Almost any human will lose consciousness under an acceleration (‘g force’) of 10 ‘g’s, (‘g’ is the acceleration due to gravity at the Earth’s surface). That is 98ms^{-2}. To find the distance away of objects that are accelerating relative to us at that rate we set 98ms^{-2} = *H*^{2}*r*. So *r* = 98ms^{-2}*/H*^{2} = 98ms^{-2}*/ *(2.2 x 10^{-21} s^{-1})^{2} = 2 x 10^{43}m = 2 x 10^{18} billion light years. That is almost 5 x 10^{16} (50 quadrillion) times the radius of the observable universe.

You can open your eyes again now.

We have just worked out that the relative acceleration between ourselves and galaxies that are 2 x 10^{18} billion light years away is around 10 ‘g’s. One or both of us and the distant galaxy must be accelerating away from the other, and the sum of those two accelerations must be 10g. The Cosmological Principle tells us that the universe is essentially the same all over (‘homogeneity’ and ‘isotropy’), so we should have the same acceleration as that galaxy, which means we should each be accelerating at 5g, in opposite directions. That would be enough to pull the Earth out of its orbit around the Sun, and to pull us off the Earth’s surface. Also, we should be able to feel it – in fact it should make us feel very sick, like a super-extreme roller coaster. Remember that science teacher that told us you can’t feel motion but you can feel acceleration? So why can’t we feel it?

The answer is actually at the heart of Einstein’s General Theory of Relativity and, fortunately, it’s not highly technical. What we can feel is acceleration, but in this context it is an oversimplification to say that acceleration is the rate of change of our speed. In General Relativity the acceleration of a body means the rate of divergence of the body’s path through spacetime (its ‘*worldline*’, in relativistic jargon), from the *tangent geodesic*. Let’s unpack this. A geodesic is the equivalent of a straight line on a curvy surface.

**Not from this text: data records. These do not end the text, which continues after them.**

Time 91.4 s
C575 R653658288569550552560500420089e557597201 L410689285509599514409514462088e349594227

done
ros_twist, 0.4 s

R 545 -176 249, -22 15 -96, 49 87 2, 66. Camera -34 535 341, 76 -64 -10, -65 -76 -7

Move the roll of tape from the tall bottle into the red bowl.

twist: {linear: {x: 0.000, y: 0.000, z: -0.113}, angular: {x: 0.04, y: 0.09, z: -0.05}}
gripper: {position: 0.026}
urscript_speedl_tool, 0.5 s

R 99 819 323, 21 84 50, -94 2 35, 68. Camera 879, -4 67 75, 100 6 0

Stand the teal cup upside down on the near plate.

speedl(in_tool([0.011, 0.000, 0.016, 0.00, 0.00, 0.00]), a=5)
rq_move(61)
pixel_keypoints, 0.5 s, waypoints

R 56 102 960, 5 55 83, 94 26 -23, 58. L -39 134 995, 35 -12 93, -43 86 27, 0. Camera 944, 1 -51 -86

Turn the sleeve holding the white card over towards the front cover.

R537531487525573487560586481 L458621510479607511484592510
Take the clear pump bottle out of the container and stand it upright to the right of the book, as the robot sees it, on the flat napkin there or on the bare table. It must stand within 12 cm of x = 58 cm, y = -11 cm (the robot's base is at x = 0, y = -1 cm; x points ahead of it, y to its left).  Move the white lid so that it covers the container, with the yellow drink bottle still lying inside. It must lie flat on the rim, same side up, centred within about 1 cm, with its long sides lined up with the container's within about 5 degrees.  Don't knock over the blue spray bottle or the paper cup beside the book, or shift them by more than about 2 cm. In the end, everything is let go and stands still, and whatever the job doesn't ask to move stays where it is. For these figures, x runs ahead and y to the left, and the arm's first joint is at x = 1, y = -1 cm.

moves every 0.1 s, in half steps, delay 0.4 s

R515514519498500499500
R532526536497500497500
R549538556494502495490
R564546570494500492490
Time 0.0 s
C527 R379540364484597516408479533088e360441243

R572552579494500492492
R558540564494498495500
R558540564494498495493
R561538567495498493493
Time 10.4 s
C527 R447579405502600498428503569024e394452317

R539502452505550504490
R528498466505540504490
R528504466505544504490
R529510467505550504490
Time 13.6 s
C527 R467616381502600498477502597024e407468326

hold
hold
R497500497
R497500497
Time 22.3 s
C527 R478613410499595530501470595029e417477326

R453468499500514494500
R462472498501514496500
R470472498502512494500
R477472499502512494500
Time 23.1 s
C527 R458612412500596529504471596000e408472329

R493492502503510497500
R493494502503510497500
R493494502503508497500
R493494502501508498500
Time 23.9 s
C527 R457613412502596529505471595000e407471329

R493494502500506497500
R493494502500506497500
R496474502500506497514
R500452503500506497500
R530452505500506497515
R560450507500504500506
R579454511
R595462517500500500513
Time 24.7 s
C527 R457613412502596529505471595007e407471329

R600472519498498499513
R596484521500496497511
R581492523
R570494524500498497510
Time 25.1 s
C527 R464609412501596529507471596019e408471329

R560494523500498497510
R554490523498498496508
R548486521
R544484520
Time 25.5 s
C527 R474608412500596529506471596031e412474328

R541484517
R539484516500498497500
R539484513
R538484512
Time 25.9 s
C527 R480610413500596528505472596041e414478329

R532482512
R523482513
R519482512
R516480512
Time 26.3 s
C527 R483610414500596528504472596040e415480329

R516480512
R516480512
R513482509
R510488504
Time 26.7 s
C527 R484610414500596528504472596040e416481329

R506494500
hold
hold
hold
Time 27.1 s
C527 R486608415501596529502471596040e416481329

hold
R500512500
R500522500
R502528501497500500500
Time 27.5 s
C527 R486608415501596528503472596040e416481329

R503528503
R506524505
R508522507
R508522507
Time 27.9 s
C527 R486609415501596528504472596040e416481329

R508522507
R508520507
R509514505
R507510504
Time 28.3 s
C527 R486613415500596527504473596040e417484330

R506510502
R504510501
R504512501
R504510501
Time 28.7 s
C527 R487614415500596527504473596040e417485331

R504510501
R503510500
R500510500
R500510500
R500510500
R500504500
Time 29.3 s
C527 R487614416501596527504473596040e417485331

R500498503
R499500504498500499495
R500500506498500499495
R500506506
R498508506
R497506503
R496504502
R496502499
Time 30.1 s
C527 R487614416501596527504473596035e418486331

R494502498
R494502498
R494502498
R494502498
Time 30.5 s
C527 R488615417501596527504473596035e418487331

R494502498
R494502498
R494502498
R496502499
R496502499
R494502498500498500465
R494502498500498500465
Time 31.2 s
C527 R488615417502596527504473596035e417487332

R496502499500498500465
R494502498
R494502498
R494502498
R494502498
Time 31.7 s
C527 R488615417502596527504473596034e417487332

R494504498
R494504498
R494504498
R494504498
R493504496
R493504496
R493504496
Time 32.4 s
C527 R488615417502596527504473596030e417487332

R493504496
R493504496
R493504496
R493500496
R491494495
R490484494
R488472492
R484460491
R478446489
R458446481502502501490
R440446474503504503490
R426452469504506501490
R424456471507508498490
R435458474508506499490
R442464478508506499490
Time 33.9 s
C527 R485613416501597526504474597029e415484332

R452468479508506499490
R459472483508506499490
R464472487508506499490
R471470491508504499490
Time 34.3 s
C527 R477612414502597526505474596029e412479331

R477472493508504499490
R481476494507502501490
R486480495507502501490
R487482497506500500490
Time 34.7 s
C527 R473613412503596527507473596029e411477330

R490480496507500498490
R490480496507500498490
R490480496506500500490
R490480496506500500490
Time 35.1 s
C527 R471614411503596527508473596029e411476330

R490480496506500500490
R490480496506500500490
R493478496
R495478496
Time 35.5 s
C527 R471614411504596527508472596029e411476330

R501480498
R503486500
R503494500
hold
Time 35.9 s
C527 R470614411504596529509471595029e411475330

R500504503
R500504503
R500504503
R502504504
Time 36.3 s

For instance the ‘great circles’ that are lines of longitude on the Earth are geodesics, and so is the Equator (but *not *lines of latitude like the two tropics or the Arctic and Antarctic circles). At any point in your life, the tangent geodesic to your body is the path it would travel through four-dimensional spacetime if there were no non-gravitational forces acting on it. Fortunately for you, there *are *non-gravitational forces acting on you (principally from the ground, pushing up on the soles of your feet), otherwise you would follow your tangent geodesic which is a headlong plummet towards the centre of the Earth. The floor is constantly pushing you away from your tangent geodesic in four dimensions, just as a turned steering wheel pushes a car away from the line of the beam of its headlights (which is the tangent in *three-*dimensional space to the car’s curved 3D path).

The acceleration you feel, which is just your feeling of weight, arises because your body, by not plummeting, is constantly diverging from its tangent geodesic. You might think you don’t feel any acceleration when you’re just standing still on the floor, or lying in bed, but that’s because you have felt it ever since you were first snuggled up in your mother’s womb, so you don’t notice it. What you *do* notice is if the acceleration suddenly *stops*. That’s what that ‘stomach in your mouth’ feeling is that you get when you jump off a pier into the sea and are briefly ‘weightless’. For a second or two you are following your tangent geodesic, and it feels odd because you’re not used to it.

The science teacher’s advice, that you can feel acceleration, needs to be refined to specify that you only feel ‘*General Relativistic acceleration*’, which is not rate of change of speed (as it is described in Year 11 Physics) but divergence from our tangent geodesic*. The two are only the same in non-accelerated (‘inertial’) frames of reference. In high school Physics we usually only deal with inertial frames of reference so the distinction doesn’t matter. But it does when we are considering our position relative to very distant galaxies.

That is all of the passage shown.